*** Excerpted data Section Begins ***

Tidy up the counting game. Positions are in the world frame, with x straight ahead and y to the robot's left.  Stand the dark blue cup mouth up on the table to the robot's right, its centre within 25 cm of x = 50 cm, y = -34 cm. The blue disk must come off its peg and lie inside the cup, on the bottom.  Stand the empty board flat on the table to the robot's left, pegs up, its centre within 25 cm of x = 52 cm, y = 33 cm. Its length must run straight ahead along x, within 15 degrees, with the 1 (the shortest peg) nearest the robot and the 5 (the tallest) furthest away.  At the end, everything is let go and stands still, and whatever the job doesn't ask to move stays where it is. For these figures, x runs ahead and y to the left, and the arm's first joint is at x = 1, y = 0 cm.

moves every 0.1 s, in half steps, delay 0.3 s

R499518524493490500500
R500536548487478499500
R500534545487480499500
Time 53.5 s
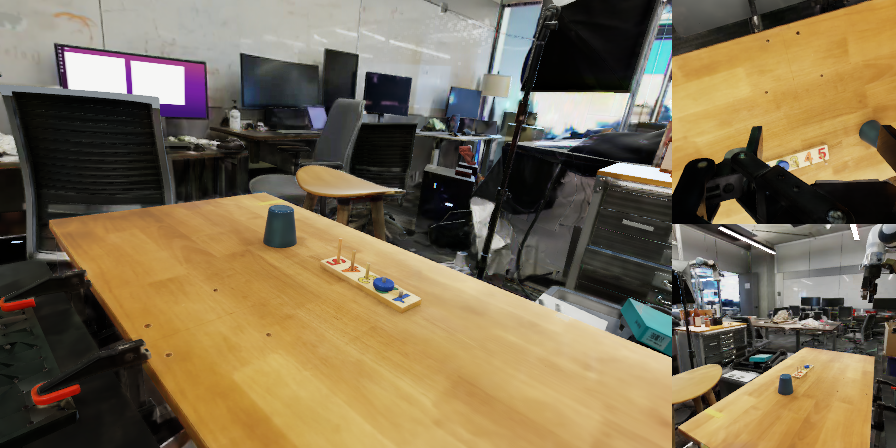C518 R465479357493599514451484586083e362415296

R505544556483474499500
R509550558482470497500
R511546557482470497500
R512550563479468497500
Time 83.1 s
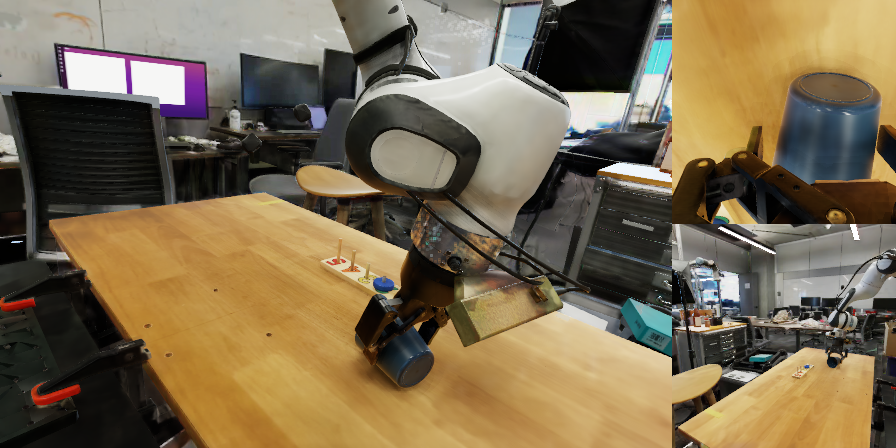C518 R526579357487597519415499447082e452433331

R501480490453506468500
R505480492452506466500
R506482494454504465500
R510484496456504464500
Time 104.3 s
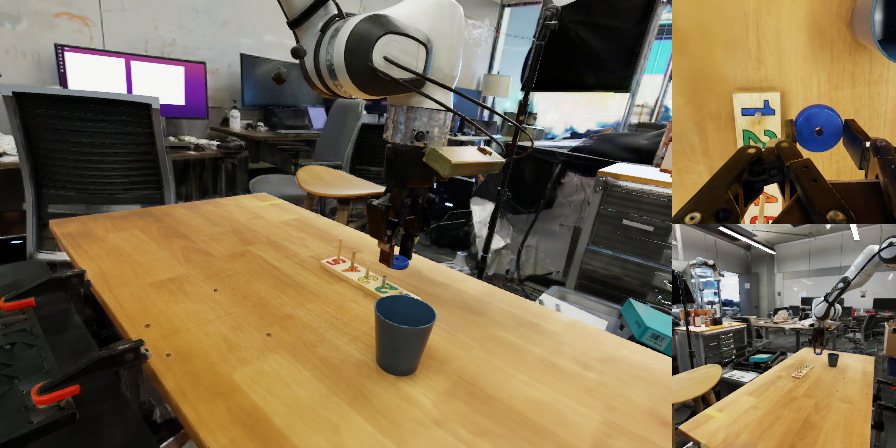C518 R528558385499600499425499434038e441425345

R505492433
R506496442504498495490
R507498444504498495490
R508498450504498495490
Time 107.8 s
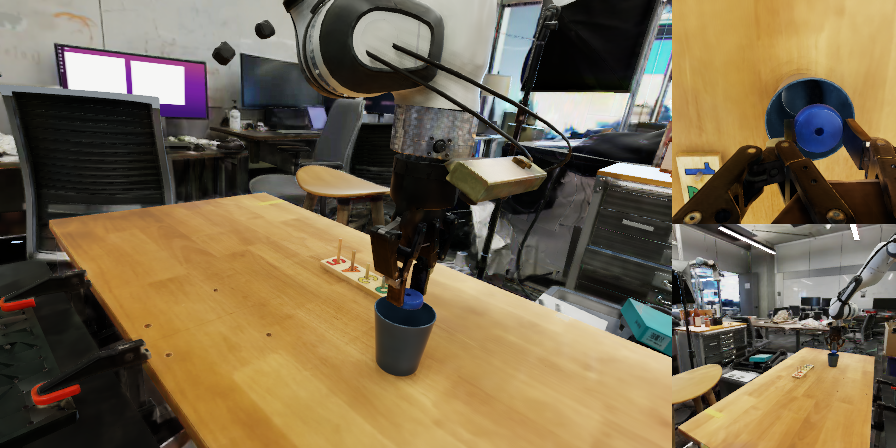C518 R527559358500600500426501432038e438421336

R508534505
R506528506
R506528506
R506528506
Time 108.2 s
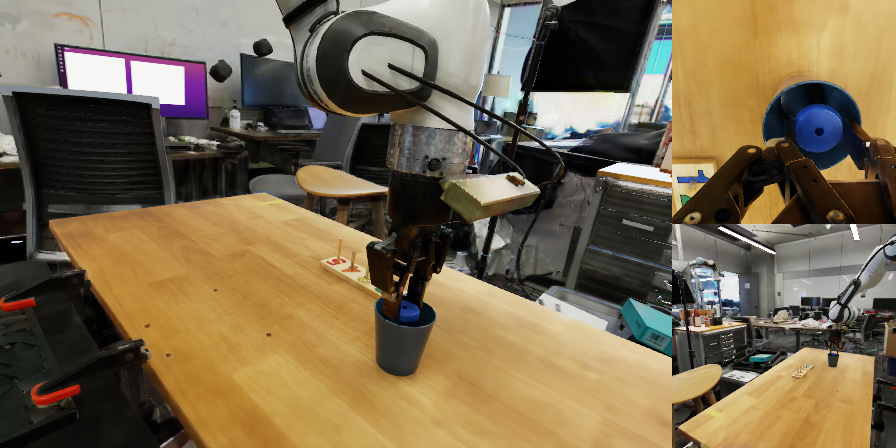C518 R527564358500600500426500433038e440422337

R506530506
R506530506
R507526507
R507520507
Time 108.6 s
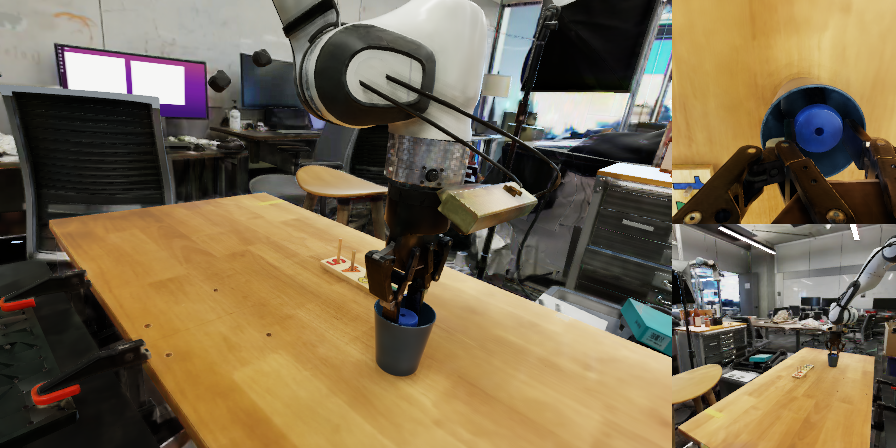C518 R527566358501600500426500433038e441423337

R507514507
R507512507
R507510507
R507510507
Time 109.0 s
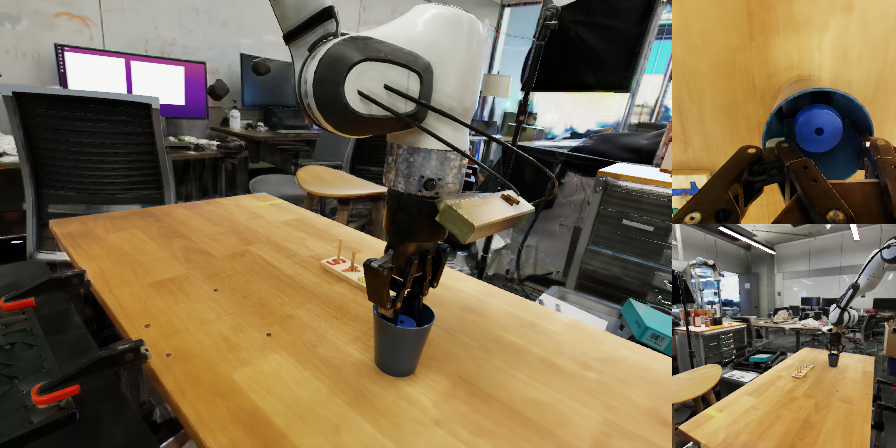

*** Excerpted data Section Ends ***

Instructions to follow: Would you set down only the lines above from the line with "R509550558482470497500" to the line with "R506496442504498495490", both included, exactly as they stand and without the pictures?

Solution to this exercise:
R509550558482470497500
R511546557482470497500
R512550563479468497500
Time 83.1 s
C518 R526579357487597519415499447082e452433331

R501480490453506468500
R505480492452506466500
R506482494454504465500
R510484496456504464500
Time 104.3 s
C518 R528558385499600499425499434038e441425345

R505492433
R506496442504498495490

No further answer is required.